GPT-4 level open weights models like Llama-3-405B don't seem capable of dangerous cognition. OpenAI o1 demonstrates that a GPT-4 level model can be post-trained into producing useful long horizon reasoning traces. AlphaZero shows how capabilities can be obtained from compute alone, with no additional data. If there is a way of bringing these together, the apparent helplessness of the current generation of open weights models might prove misleading.
Post-training is currently a combination of techniques that use synthetic data and human labeled data. Human labeled data significantly improves quality, but its collection is slow and scales poorly. Synthetic data is an increasingly useful aspect of post-training, and automated aspects of its generation scale easily. Unlike weaker models, GPT-4 level LLMs clearly pass reading comprehension on most occasions, OpenAI o1 improves on this further. This suggests that at some point human data might become mostly unnecessary in post-training, even if it still slightly helps. Without it, post-training becomes automated and gets to use more compute, while avoiding the need for costly and complicated human labeling.
A pretrained model at the next level of scale, such as Llama 4, if made available in open weights, might initially look approximately as tame as current models. OpenAI o1 demonstrates that useful post-training for long sequences of System 2 reasoning is possible. In the case of o1 in particular, this might involve a lot of human labeling, making its reproduction a very complicated process (at least if the relevant datasets are not released, and the reasoning traces themselves are not leaked in large quantities). But if some generally available chatbots at the next level of scale are good enough at automating labeling, this complication could be sidestepped, with o1 style post-training cheaply reproduced on top of a previously released open weights model.
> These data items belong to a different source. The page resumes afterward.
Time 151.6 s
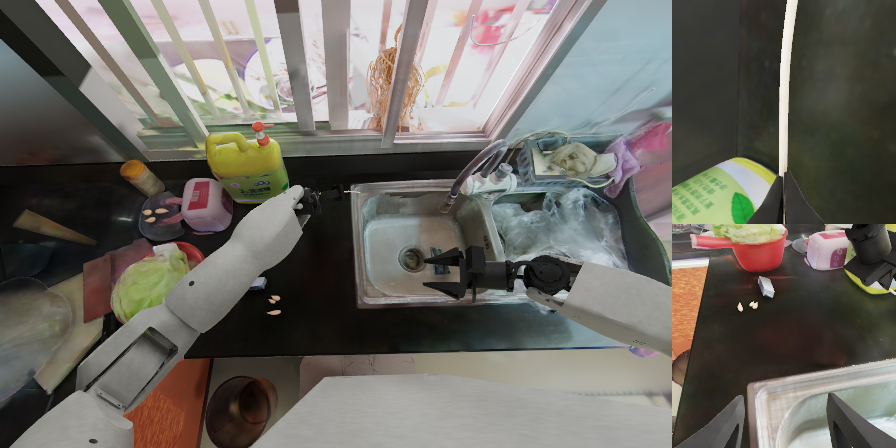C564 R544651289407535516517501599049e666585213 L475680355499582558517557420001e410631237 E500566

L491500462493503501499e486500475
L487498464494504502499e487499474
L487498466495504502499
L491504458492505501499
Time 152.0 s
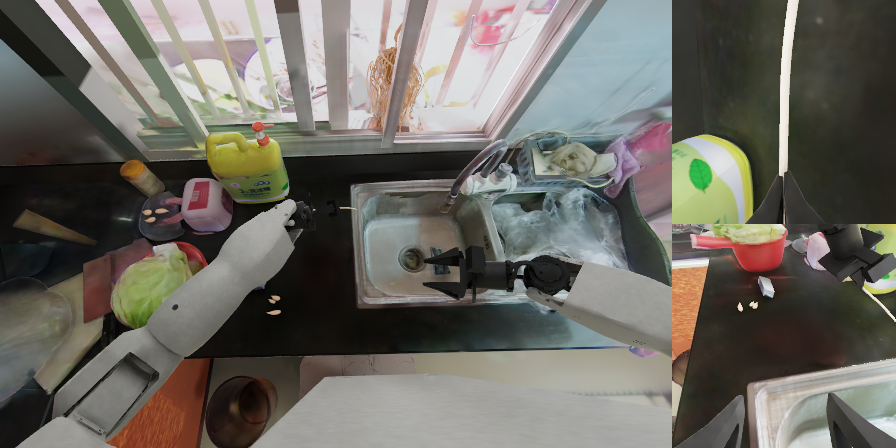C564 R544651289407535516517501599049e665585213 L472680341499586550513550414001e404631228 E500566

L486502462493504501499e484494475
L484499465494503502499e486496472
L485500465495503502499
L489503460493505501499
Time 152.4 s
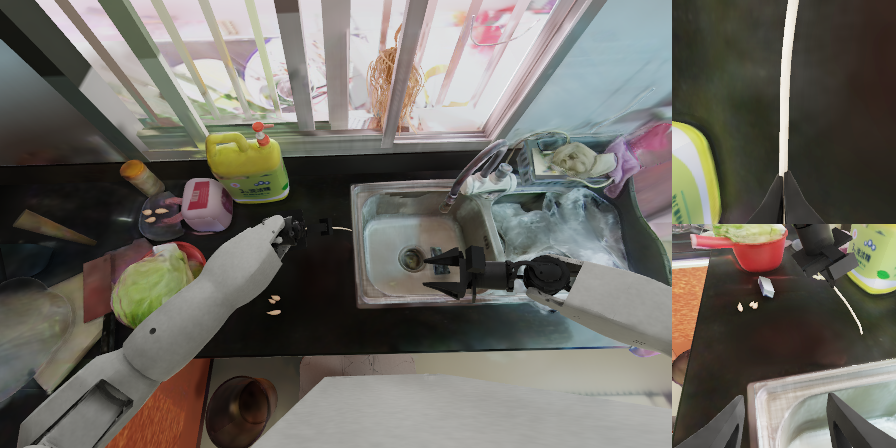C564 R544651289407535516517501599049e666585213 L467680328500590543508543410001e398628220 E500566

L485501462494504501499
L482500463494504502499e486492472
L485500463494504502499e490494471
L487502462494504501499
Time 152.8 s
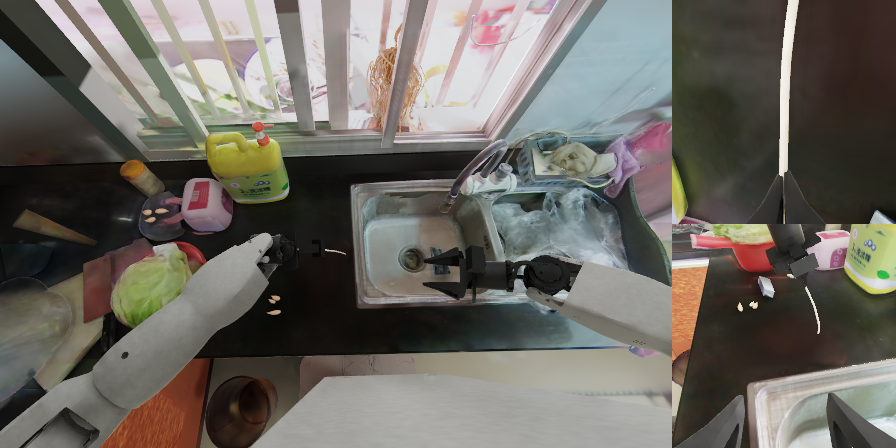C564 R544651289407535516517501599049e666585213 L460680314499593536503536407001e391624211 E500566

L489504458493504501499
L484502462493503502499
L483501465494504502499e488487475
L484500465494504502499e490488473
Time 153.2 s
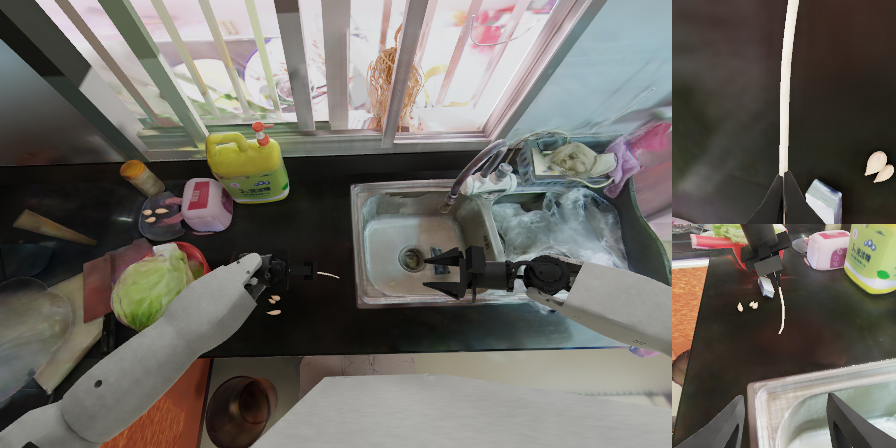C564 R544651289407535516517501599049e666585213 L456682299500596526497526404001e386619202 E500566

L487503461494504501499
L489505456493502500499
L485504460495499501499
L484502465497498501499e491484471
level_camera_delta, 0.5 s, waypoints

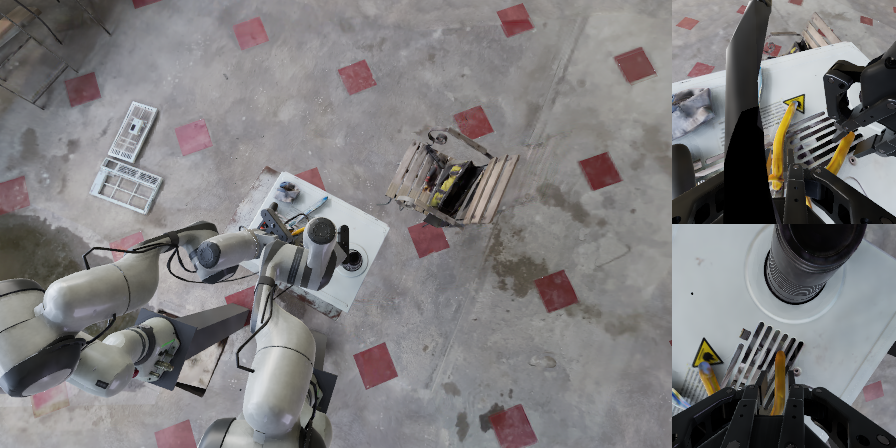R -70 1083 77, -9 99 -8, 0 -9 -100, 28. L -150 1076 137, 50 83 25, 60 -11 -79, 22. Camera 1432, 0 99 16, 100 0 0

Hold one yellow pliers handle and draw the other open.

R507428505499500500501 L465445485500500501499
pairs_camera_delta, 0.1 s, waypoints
So there is an overhang in an open weights model that's distributed without long horizon reasoning post-training, since applying such post-training significantly improves its capabilities, making perception of its prior capabilities inadequate. The problem right now is that a new level of pretraining scale is approaching in the coming months, while ability to cheaply apply long horizon reasoning post-training might follow shortly thereafter, possibly unlocked by these very same models at the new level of pretraining scale (since it might currently be too expensive for most actors to implement, or to do enough experiments to figure out how). The resulting level of capabilities is currently unknown, and could well remain unknown outside the leading labs until after the enabling artifacts of the open weights pretrained models at the next level of scale have already been published.
The point isn't particularly that it's low-hanging fruit or that this is going to happen with other LLMs soon. I expect that counterfactually System 2 reasoning likely happens soon even with no o1, made easy and thereby inevitable merely by further scaling of LLMs, so the somewhat suprising fact that it works already doesn't significantly move my timelines.
The issue I'm pointing out is timing, a possible delay between when base models at the next level of scale get published in open weights, that don't yet have o1-like System 2 reasoning (Llama 4 seems the most likely specific model like that to come out next year), and a bit later when it becomes feasible to apply post-training for o1-like System 2 reasoning to these base models.
In the interim, the decisions to publish open weights would be governed by the capabilities without System 2 reasoning, and so they won't be informed decisions. It would be very easy to justify decisions to publish even in the face of third party evaluations, since those evaluations won't be themselves applying o1-like post-training to the model that doesn't already have it, in order to evaluate its resulting capabilities. But then a few months later, there is enough know-how in the open to do that, and capabilities cross all the thresholds that would've triggered in those evaluations, but didn't, since o1-like post-training wasn't yet commoditized at the time they were done.